Ao individualizar o dado de uma pessoa, por exemplo, é possível saber que região ela costuma, que dias da semana vai ao supermercado e se costuma ir a academias, podendo criar e prever padrões de consumo. Ou, ainda mais grave, é possível monitorar grupos da sociedade e tomar medidas restritivas contra eles. “Um risco, por exemplo, é pegar dados da comunidade LGBT para ver se ela está seguindo a quarentena e, dependendo do tipo de governo instaurado, penalizar um segmento da sociedade em detrimento de outros”, exemplifica.
Se estivesse em vigor, LGPD seria amparo importante
Esse cenário que vivemos é aquele momento típico em que quem acompanha o desenrolar da LGPD no Brasil lamenta, e muito, a demora para a entrada em vigor da legislação, promulgada pelo presidente Michel Temer em 2018. Prevista para entrar em vigência em agosto deste ano, foi adiada para 2021 em função do coronavírus.
“Falta uma autoridade de proteção de dados que, embora prevista na LGPD, ainda não está em vigor. Hoje não temos quem possa dar uma orientação normativa e um respaldo para os agentes públicos tomadores de decisão entenderem que as políticas públicas de agora em diante devem considerar o uso correto dos dados das pessoas”, analisa Papathanasiadis.
Kalinka concorda. “Estamos pagando o preço pela morosidade da implantação da LGPD. O maior problema é que hoje, ao permitir que os dados sejam monitorados, não temos como garantir que depois as empresas ou o governo vão descartar as informações ou, ainda, que irão guardá-las da forma correta”, diz.

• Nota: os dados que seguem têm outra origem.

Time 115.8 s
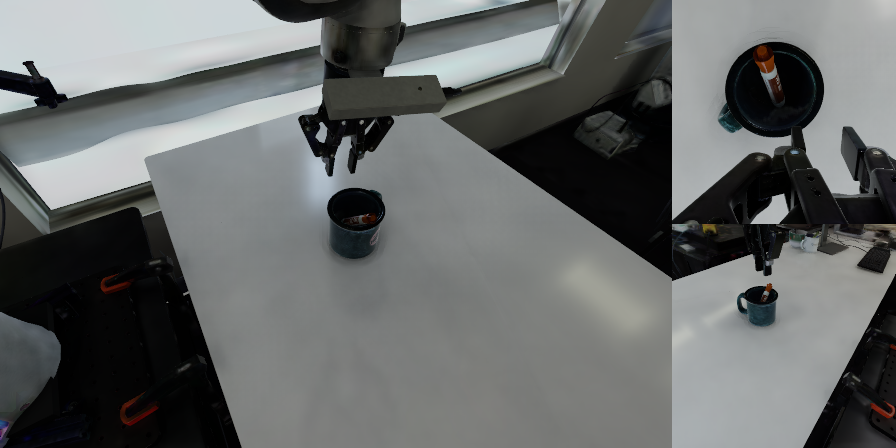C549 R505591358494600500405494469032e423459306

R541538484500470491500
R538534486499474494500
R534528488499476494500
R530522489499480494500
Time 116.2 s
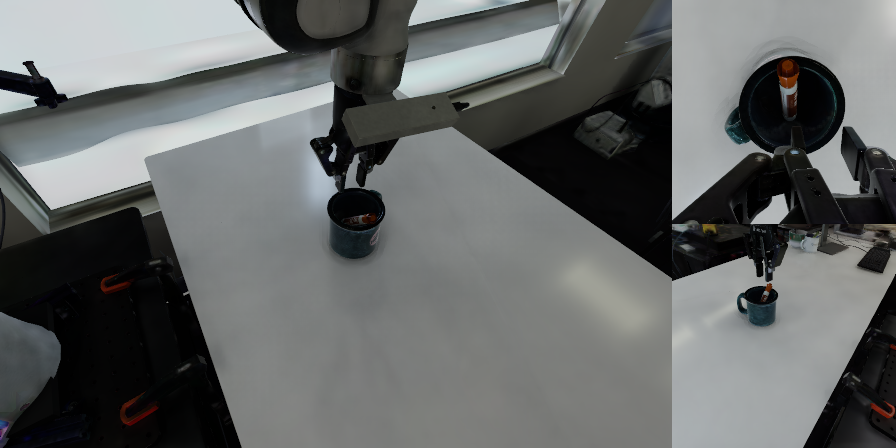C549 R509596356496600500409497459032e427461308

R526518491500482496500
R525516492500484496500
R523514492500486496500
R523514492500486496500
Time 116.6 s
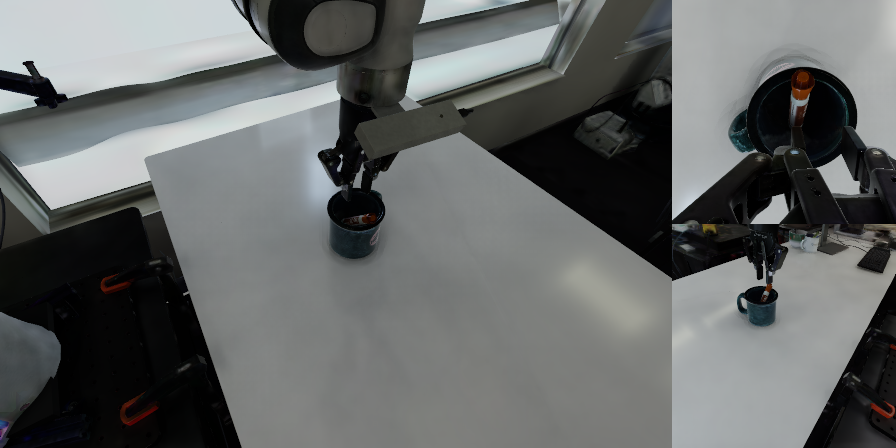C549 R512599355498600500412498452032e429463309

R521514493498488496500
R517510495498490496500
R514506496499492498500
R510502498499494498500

Segundo ela, se os dados fornecidos não forem apenas os mapas de calor ou um agrupamento difícil de ser separado e individualizado, fica complicado manter o anonimato.
Com a presença de uma autoridade na área seria possível, por exemplo, estabelecer regras que assegurem aos usuários informações transparentes sobre o que está sendo coletado e o uso que será feito. “Alguns países que já tem essa legislação em vigor, como os europeus, tem diretrizes claras do que é permitido ou não, e até mesmo os cuidados com a segurança a serem tomados por todos”, destaca.